La tercera fue la vencida, y de qué manera. En una tarde que ya se siente histórica para el deporte regiomontano, las Sultanas de Monterrey no solo levantaron la Serie de la Reina 2026, sino que dictaron una cátedra de resiliencia que debería enseñarse en todas las academias de pelota.

Hablemos de justicia deportiva. Después de dos finales consecutivas quedándose en la orilla (2024 ante Charros y 2025 ante Diablos), el equipo dirigido por Rafael Antonio Guzmán rompió el maleficio. Y no lo hizo con suerte; lo hizo con el “ADN Sultán” que tanto presume esta organización, sumando su estrella número 11 como institución.

De las cenizas a la gloria

Lo de esta temporada es para escribir un guion de película. ¿Quién hubiera apostado por ellas cuando el récord era de 3 ganados y 9 perdidos al arranque? Estaban en el fondo, arrastrando las dudas de las temporadas pasadas. Pero el ajuste llegó. Cerraron la campaña regular con un 15-13, pero lo verdaderamente brutal fue el cierre: ganaron 12 de sus últimos 16 juegos. Eso no es racha, eso es dominio.

El Juego 4 en la Ciudad de México fue el clímax de esta metamorfosis. Un 12-1 sobre las (ahora ex) campeonas Diablos Rojos Femenil que se sintió como una declaración de principios. Desde la primera entrada, Morgan Howe mandó a dormir a la bola con un cuadrangular solitario que silvó por todo el estadio, avisando que Monterrey no iba a permitir un Juego 5.

La frialdad de los números

El éxito regiomontano se cimentó en dos columnas de acero:

  • El brazo de Katerina Kindermannova: En el juego definitivo, lanzó 5.2 entradas de apenas una carrera, recetando 6 ponches. En total, el pitcheo sultán mantuvo un WHIP de 1.24 en la serie, una cifra de élite que secó por completo la pólvora escarlata.
  • Poder distribuido: No fue solo una jugadora. Fue el rally de 5 carreras en la sexta entrada, el jonrón de tres carreras de Baylee Klingler y la consistencia de Yanina Treviño (quien sigue demostrando ser la cara del softbol mexicano).

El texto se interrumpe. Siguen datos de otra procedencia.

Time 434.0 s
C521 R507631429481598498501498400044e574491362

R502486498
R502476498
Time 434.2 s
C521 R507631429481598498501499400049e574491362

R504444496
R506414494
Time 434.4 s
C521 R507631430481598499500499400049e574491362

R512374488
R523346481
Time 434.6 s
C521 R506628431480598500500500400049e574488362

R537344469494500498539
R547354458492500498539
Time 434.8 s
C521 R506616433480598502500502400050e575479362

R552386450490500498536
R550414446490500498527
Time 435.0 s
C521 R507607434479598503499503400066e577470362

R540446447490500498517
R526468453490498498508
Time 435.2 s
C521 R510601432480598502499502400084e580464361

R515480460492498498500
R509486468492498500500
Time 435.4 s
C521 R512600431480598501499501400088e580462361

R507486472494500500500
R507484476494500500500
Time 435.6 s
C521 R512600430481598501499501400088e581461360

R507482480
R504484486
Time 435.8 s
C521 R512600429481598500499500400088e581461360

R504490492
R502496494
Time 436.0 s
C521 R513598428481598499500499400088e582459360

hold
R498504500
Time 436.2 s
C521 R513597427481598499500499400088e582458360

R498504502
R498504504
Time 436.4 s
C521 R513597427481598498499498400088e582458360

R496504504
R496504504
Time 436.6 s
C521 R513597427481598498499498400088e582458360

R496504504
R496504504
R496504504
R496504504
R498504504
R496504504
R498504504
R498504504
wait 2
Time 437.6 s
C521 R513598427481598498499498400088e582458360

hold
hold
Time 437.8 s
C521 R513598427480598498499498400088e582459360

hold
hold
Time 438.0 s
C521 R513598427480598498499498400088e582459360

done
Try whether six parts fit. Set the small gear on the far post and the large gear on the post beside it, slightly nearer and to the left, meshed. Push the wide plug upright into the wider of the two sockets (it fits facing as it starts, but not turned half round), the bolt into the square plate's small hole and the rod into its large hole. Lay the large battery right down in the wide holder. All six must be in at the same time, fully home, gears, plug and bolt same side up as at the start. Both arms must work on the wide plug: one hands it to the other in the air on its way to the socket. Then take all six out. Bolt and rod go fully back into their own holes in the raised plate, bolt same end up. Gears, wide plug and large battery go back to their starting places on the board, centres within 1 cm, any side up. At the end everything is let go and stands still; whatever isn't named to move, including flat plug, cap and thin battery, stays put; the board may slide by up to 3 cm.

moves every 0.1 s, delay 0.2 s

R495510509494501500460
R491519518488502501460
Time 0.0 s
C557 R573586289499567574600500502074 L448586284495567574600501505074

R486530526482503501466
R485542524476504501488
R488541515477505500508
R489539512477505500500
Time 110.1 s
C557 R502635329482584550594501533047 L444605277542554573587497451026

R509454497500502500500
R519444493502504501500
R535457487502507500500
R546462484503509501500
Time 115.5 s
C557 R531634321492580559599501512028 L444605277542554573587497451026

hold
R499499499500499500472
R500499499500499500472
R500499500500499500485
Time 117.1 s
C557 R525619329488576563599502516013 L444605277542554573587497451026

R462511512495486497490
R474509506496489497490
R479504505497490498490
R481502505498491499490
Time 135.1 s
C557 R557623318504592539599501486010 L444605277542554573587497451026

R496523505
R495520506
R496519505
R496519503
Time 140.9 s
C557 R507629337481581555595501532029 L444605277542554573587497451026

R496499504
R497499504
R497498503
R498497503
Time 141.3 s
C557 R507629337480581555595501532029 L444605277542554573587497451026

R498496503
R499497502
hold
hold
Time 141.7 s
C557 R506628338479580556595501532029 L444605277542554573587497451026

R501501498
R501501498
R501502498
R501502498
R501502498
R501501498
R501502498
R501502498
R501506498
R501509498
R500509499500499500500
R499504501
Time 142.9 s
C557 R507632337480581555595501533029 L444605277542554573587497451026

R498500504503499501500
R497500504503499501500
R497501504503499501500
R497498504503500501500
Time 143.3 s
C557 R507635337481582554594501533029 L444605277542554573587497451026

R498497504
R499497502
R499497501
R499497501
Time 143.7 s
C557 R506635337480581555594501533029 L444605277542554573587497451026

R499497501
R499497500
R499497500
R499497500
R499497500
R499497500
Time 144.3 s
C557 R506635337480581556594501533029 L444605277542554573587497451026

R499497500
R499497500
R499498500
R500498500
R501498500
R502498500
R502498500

Impacto mediático: La “Soft-Manía”

Más allá de las estadísticas, lo que la LMS ha logrado en tres años es una joya. Ver estadios con asistencias consistentes y una cobertura que ya no le pide nada al béisbol varonil es el verdadero triunfo. Las Sultanas promediaron un bateo colectivo de .278 en la serie, pero su “promedio de conexión” con la afición regia está por las nubes. Hoy, las niñas en Nuevo León ya no solo quieren ser futbolistas; ahora quieren lanzar como Yanina o batear como Howe.

Monterrey es una ciudad de campeones, pero este título tiene un sabor especial. Es el premio a la terquedad, al no bajar los brazos tras dos subcampeonatos y a entender que, en el softbol como en la vida, lo importante no es cómo empiezas, sino cómo cierras.

¡Felicidades, Reinas! El trono les queda a la medida.